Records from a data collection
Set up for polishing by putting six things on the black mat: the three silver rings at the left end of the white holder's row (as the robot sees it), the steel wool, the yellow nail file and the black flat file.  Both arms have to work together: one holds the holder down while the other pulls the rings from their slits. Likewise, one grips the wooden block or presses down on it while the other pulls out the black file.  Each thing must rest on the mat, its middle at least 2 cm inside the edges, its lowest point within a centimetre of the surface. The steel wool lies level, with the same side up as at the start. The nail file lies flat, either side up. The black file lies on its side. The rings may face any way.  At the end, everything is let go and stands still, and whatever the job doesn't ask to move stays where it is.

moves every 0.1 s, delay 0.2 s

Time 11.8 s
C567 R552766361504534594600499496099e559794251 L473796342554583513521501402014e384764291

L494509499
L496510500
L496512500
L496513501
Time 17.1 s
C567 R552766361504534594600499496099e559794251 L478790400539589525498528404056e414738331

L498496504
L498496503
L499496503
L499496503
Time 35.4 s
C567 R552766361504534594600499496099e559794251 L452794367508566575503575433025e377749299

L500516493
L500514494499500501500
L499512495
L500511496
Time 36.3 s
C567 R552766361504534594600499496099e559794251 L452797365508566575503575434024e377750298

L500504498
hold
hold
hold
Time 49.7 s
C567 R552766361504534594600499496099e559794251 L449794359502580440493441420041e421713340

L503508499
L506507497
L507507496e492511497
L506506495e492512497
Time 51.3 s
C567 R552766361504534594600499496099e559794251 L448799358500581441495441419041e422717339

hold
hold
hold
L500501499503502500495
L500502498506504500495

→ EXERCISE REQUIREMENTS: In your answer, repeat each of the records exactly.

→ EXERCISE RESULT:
Set up for polishing by putting six things on the black mat: the three silver rings at the left end of the white holder's row (as the robot sees it), the steel wool, the yellow nail file and the black flat file.  Both arms have to work together: one holds the holder down while the other pulls the rings from their slits. Likewise, one grips the wooden block or presses down on it while the other pulls out the black file.  Each thing must rest on the mat, its middle at least 2 cm inside the edges, its lowest point within a centimetre of the surface. The steel wool lies level, with the same side up as at the start. The nail file lies flat, either side up. The black file lies on its side. The rings may face any way.  At the end, everything is let go and stands still, and whatever the job doesn't ask to move stays where it is.

moves every 0.1 s, delay 0.2 s

Time 11.8 s
C567 R552766361504534594600499496099e559794251 L473796342554583513521501402014e384764291

L494509499
L496510500
L496512500
L496513501
Time 17.1 s
C567 R552766361504534594600499496099e559794251 L478790400539589525498528404056e414738331

L498496504
L498496503
L499496503
L499496503
Time 35.4 s
C567 R552766361504534594600499496099e559794251 L452794367508566575503575433025e377749299

L500516493
L500514494499500501500
L499512495
L500511496
Time 36.3 s
C567 R552766361504534594600499496099e559794251 L452797365508566575503575434024e377750298

L500504498
hold
hold
hold
Time 49.7 s
C567 R552766361504534594600499496099e559794251 L449794359502580440493441420041e421713340

L503508499
L506507497
L507507496e492511497
L506506495e492512497
Time 51.3 s
C567 R552766361504534594600499496099e559794251 L448799358500581441495441419041e422717339

hold
hold
hold
L500501499503502500495
L500502498506504500495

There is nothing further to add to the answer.